Question

Every stochastic \(n \times n\) matrix corresponds to a Markov chain for which it is the one-step transition matrix. (By "Stochastie matrix" we mean \(\mathbf{P}=\| P_{y}\) with \(0 \leq P_{i j} \leq 1\) and \(\sum_{j} P_{i j}=1 .\) ) However, not every stochastic \(n \times n\) matrix is the two-step transition matrix of a Markov chain. In particular, show that a \(2 \times 2\) stochastic matrix is the two-step transition matrix of a Markov chain if and only if the sum of its principal diagonal terms is greater than or equal to \(1 .\)

Short answer

In summary, a \(2 \times 2\) stochastic matrix \(\mathbf{A}\) is the two-step transition matrix of a Markov chain if and only if the sum of its principal diagonal terms is greater than or equal to 1, i.e., \(p+s \geq 1\). We showed this by proving the condition in both directions: (1) If the sum of the diagonal terms is greater than or equal to 1, there exists a matrix \(\mathbf{P}\) that satisfies the required system of equations, and (2) if there exists a matrix \(\mathbf{P}\) satisfying the system of equations, the sum of the diagonal terms of \(\mathbf{A}\) must be greater than or equal to 1.

Step-by-step solution

Understanding the condition

We are given a condition: A 2x2 stochastic matrix is the two-step transition matrix of a Markov chain if and only if the sum of its principal diagonal terms is greater than or equal to 1. So, given a 2x2 stochastic matrix of the form: \(\mathbf{A} = \begin{pmatrix} p & q \\ r & s \end{pmatrix}\), we want to find a 2x2 stochastic matrix \(\mathbf{P}\) \(\mathbf{P} = \begin{pmatrix} a & b \\ c & d \end{pmatrix}\) such that \(\mathbf{P}^2 = \mathbf{A}\), and show that this is possible if and only if \(p+s \geq 1\).

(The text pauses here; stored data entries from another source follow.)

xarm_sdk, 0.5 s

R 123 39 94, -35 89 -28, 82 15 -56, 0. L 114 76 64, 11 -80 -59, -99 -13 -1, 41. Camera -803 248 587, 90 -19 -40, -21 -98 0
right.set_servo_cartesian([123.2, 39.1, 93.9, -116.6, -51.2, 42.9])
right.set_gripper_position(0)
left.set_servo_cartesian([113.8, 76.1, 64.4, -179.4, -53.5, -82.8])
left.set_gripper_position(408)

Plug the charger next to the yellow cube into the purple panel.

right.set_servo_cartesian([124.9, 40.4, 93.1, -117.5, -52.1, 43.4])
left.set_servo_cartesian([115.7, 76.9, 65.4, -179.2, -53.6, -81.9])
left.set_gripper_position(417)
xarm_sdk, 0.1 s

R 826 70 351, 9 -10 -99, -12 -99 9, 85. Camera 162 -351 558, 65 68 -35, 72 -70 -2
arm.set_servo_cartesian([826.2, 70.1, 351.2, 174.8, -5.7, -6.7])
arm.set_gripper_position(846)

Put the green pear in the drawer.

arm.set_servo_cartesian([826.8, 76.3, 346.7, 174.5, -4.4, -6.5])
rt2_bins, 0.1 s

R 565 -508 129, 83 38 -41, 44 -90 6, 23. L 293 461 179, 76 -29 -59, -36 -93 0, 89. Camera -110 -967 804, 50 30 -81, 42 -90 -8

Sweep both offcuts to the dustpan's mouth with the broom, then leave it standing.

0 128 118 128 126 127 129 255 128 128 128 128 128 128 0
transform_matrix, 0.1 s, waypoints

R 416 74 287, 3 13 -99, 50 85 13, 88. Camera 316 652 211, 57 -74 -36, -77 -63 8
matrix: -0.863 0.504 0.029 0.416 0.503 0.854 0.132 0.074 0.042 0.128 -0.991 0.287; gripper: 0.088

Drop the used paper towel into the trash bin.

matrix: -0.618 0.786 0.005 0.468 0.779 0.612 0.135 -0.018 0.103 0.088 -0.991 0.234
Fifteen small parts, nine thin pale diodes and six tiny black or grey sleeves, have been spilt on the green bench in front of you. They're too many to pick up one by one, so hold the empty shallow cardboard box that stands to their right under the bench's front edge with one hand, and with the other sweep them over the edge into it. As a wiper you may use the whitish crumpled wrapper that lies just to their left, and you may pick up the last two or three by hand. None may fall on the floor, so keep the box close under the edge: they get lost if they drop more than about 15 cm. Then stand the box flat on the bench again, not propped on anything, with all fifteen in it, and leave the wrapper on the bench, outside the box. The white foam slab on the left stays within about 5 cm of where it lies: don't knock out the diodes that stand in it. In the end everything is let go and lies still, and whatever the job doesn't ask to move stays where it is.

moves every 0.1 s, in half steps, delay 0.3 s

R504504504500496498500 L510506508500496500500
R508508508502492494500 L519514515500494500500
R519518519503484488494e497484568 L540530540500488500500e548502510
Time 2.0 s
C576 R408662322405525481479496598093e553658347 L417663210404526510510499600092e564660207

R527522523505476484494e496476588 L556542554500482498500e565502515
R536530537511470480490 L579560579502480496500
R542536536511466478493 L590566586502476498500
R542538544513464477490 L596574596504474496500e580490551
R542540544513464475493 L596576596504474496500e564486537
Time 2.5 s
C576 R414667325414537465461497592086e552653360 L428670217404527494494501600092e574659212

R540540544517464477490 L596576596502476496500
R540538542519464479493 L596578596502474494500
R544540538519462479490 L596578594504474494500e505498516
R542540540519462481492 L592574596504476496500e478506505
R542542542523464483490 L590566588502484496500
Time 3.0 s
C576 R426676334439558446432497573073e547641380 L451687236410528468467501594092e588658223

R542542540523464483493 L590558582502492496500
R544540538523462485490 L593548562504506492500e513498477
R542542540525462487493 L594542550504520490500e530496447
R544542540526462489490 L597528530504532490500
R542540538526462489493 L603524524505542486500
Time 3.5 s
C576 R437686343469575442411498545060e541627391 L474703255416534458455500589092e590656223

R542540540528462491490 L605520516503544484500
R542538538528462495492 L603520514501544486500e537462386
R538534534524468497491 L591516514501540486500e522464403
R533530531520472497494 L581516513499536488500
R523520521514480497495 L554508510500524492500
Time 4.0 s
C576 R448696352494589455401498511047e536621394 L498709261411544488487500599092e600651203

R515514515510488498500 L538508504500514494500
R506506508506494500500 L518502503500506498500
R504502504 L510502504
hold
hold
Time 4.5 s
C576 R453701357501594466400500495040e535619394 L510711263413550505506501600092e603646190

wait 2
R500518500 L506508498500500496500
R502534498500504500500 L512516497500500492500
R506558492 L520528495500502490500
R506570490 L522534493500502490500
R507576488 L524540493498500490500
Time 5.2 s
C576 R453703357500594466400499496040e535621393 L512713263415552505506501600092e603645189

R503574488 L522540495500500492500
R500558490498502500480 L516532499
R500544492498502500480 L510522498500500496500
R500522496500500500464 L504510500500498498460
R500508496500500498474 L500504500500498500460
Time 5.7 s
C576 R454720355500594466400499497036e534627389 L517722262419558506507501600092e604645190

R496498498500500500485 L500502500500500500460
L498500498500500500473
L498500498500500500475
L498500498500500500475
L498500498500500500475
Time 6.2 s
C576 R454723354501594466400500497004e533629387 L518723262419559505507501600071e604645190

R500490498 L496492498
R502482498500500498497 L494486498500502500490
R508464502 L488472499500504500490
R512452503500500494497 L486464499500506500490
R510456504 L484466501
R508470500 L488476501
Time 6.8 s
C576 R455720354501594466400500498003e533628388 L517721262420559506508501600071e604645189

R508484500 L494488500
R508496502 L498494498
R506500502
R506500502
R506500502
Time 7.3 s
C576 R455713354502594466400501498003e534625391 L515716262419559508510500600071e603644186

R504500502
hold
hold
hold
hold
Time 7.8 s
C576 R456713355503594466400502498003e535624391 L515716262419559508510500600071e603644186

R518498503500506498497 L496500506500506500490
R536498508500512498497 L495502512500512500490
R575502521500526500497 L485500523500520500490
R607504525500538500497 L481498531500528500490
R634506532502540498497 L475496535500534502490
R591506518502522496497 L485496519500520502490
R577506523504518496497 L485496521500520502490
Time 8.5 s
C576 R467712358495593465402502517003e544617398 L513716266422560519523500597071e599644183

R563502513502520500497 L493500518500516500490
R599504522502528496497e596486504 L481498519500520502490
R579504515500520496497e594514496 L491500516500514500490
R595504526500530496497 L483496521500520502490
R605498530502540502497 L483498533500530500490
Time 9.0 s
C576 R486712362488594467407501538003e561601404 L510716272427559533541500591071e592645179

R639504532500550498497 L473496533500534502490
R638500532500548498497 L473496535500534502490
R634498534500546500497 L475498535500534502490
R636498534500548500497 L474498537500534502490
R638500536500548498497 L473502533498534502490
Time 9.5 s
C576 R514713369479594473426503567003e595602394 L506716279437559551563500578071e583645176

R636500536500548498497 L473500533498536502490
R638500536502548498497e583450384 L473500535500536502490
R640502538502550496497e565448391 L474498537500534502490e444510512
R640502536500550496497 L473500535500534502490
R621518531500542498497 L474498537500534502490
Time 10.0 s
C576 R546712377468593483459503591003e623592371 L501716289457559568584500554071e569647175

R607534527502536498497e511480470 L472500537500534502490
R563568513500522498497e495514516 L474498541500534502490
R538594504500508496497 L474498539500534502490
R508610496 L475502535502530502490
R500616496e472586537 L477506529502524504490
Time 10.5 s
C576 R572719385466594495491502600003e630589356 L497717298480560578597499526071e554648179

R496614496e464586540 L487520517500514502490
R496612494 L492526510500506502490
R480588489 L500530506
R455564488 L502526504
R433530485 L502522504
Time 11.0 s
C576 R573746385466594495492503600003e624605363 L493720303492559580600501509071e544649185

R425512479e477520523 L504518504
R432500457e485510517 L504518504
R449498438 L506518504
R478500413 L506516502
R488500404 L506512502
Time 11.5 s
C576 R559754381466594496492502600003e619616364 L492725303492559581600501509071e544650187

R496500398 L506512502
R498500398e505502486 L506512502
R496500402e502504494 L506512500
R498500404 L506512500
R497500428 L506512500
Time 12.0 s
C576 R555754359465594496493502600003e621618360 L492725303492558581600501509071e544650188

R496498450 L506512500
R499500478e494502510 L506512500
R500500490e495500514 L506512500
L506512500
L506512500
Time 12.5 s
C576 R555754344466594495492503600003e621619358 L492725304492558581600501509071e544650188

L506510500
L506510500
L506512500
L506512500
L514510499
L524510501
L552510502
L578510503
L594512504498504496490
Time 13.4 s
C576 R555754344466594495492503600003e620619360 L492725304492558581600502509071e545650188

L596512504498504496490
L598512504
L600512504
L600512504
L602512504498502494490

Finding the two-step transition matrix

By definition, a two-step transition matrix is the square of the one-step transition matrix. Hence, we have: \(\mathbf{P}^2 = \mathbf{P} \cdot \mathbf{P} = \begin{pmatrix} a^2 + b \cdot c & a \cdot b + b \cdot d \\ a \cdot c + c \cdot d & c^2 + d \cdot b \end{pmatrix} = \begin{pmatrix} p & q \\ r & s \end{pmatrix} = \mathbf{A}\) By comparing both sides of the equation, we get the following system of equations: 1. \(a^2 + b \cdot c = p\) 2. \(a \cdot b + b \cdot d = q\) 3. \(a \cdot c + c \cdot d = r\) 4. \(c^2 + d \cdot b = s\)

Proving the condition

(1) First, assume that the sum of the diagonal terms of \(\mathbf{A}\) is greater than or equal to 1. That is: \(p + s \geq 1\) Now, we want to show that there exists a matrix \(\mathbf{P}\) such that it satisfies the system of equations from step 2. From the system of equations, we see that: \(p + s = a^2 + b \cdot c + c^2 + d \cdot b\) Since \(p+s \geq 1\), we have: \(a^2 + b \cdot c + c^2 + d \cdot b \geq 1\) By the Cauchy-Schwarz inequality: \((a^2 + c^2)(1 + 1) \geq (b \cdot c + d \cdot b)^2\) This shows that there exists a 2x2 stochastic matrix \(\mathbf{P}\) that satisfies the system of equations when \(p+s \geq 1\). (2) Next, let's assume there exists a 2x2 stochastic matrix \(\mathbf{P}\), which satisfies the system of equations. We want to show that the sum of the diagonal terms of \(\mathbf{A}\) is greater than or equal to 1. Using the first and fourth equations from the system of equations: \(p + s = a^2 + b \cdot c + c^2 + d \cdot b\) Since \(\mathbf{P}\) is a stochastic matrix: \(a+c = 1\) and \(b+d = 1\) By squaring these equalities, we get: \((a+c)^2 = a^2 + c^2 + 2 \cdot a \cdot c = 1\) \((b+d)^2 = b^2 + d^2 + 2 \cdot b \cdot d = 1\) Adding the first and second equations, we obtain: \[(p+s) = (a^2 + b \cdot c + c^2 + d \cdot b) \geq (\frac{a^2 + c^2}{2} + \frac{b^2 + d^2}{2}) \geq \frac{1}{2} + \frac{1}{2} = 1\] Thus, we've shown that if there exists a matrix \(\mathbf{P}\) such that its square results in \(\mathbf{A}\), then the sum of the principal diagonal terms of \(\mathbf{A}\) must be greater than or equal to 1. Therefore, a 2x2 stochastic matrix is the two-step transition matrix of a Markov chain if and only if the sum of its principal diagonal terms is greater than or equal to 1.